This article was published in Scientific American’s former blog network and reflects the views of the author, not necessarily those of Scientific American


What kind of discipline is computer science? I thought it was a science when I received my BS. I believed its subdiscipline software engineering was engineering when I received my PhD. I’d heard, and would continue to hear, “This isn’t any kind of science/engineering I know!” from physicists and electrical engineers. I tried for years to prove them wrong. But now I think they’re right.

I’ve seen computer science described as many things—a blend, usually, of disciplines: mathematics and electrical engineering, with psychology thrown in, and occasionally more exotic area like physics (quantum computing) and molecular biology (biological computers). Certainly CS research and practice draw from these areas, but drawing from is different from being, or even being derived from. And none of these descriptions quite hits the mark. In my opinion, we would be best served by viewing CS as a branch of philosophy.

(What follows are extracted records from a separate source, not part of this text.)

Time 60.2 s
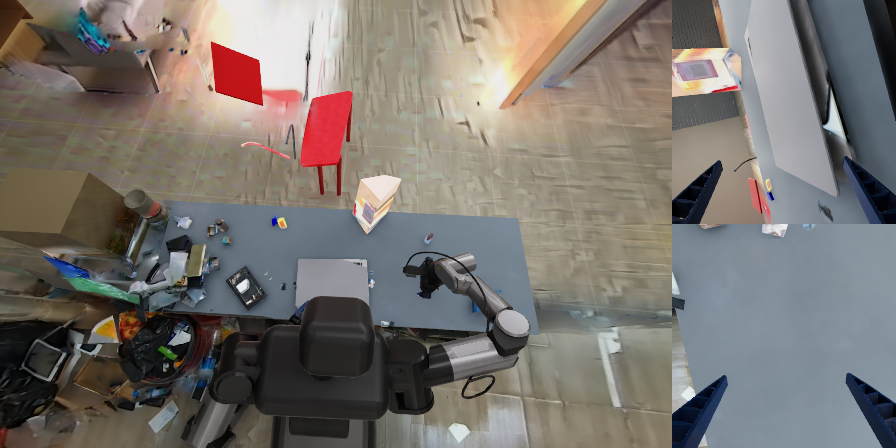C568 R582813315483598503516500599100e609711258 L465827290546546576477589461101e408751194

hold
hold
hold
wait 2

I don’t refer to ethics but to logic, and moreover, logic at the expense of observation. In science, a theory fails if it doesn’t predict observation. In CS theory, there is no observation. Things we use in computing—programming language, an operating system, and a computer’s instruction set—are models of a virtual reality. This reality derives from someone’s belief about the easiest way to solve a class of problems. So far, that’s not so different from science. Copernican theory succeeds because it’s easier to apply than Ptolemaic.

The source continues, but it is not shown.